Después
del exitazo veraniego de hace dos años de la saga Blackwater, vuelve su
autor con un folletín estival, en su línea: magia esotérica, crímenes salvajes,
familias desvencijadas como las casas que las cobijan, amores y celos, viajes y
encuentros, herencias y robos… lo que vendría siendo una novela bizantina del
siglo áureo, pero sin gracia, ni estilo. Ni tan siquiera emula los seriales
radiofónicos de la centuria anterior ni los dramones decimonónicos.
Casi
500 páginas, esta vez en un solo volumen. No hace falta ni sobrevolarlas.

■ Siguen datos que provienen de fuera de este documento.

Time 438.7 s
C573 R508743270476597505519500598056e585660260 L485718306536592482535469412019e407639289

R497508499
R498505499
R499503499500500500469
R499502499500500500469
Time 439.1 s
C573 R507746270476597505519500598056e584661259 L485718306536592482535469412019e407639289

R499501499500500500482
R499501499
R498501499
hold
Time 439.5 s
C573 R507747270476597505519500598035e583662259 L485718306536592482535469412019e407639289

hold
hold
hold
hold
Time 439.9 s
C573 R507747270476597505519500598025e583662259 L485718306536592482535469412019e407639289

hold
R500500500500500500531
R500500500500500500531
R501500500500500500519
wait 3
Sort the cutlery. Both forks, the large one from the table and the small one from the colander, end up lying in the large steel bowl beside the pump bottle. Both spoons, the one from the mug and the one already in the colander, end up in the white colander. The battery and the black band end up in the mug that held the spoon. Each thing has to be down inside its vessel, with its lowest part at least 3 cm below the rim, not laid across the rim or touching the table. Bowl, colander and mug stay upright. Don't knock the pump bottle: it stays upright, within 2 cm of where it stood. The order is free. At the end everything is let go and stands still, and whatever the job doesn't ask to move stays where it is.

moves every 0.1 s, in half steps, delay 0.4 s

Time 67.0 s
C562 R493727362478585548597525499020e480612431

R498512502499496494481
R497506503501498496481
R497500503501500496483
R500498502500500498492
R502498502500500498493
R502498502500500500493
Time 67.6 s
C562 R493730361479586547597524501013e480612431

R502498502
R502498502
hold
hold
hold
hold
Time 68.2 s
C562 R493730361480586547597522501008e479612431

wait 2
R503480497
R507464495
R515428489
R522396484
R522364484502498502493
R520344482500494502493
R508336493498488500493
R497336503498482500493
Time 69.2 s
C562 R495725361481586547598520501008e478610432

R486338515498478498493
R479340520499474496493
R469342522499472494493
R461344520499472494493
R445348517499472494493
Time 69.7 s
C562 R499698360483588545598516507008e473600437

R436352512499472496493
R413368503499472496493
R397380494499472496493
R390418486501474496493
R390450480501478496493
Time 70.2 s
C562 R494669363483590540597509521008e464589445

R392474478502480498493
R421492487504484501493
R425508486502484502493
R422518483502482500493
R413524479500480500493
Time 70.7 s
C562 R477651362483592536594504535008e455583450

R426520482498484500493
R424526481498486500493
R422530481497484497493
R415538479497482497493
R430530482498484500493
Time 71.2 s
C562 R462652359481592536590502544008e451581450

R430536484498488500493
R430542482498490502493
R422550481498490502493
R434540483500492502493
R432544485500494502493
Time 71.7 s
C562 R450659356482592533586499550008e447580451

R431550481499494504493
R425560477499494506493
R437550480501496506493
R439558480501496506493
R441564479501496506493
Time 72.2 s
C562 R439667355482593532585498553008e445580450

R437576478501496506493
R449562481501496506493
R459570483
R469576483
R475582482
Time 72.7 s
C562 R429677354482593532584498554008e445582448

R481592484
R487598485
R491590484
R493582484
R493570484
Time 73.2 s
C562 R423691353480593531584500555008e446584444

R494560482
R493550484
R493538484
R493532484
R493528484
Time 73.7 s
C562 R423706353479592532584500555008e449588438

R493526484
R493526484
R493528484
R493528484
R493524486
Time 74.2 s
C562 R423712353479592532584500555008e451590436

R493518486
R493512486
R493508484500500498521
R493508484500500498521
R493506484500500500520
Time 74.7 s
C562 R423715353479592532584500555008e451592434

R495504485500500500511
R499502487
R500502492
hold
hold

Detalles descriptivos, narración facilona, personajes extremos y final
precipitado.
Felicidad
con perdices en la américa de los años 1863 hasta 1871, por ejemplo.
Ganas
de acabarlo para olvidarlo y a otra cosa, mariposa.
Por
un momento, me pareció volver a esos veranos del “boca oreja” como dicen mal
los periodistas (todos sabemos que en español esa expresión gala corresponde al
“boca a boca”) en que una amiga nos decía que estaba leyendo La casa de los
espíritus y la había atrapado para seguir con los cuentos de Eva Luna
y así todo el verano enganchada a Isabel Allende o los posteriores agostos con
John Grisham: hábil y próspero autor con despacho y empleados capaces de
enhebrar tramas judiciales que nos tenían a todos pendientes del desenlace.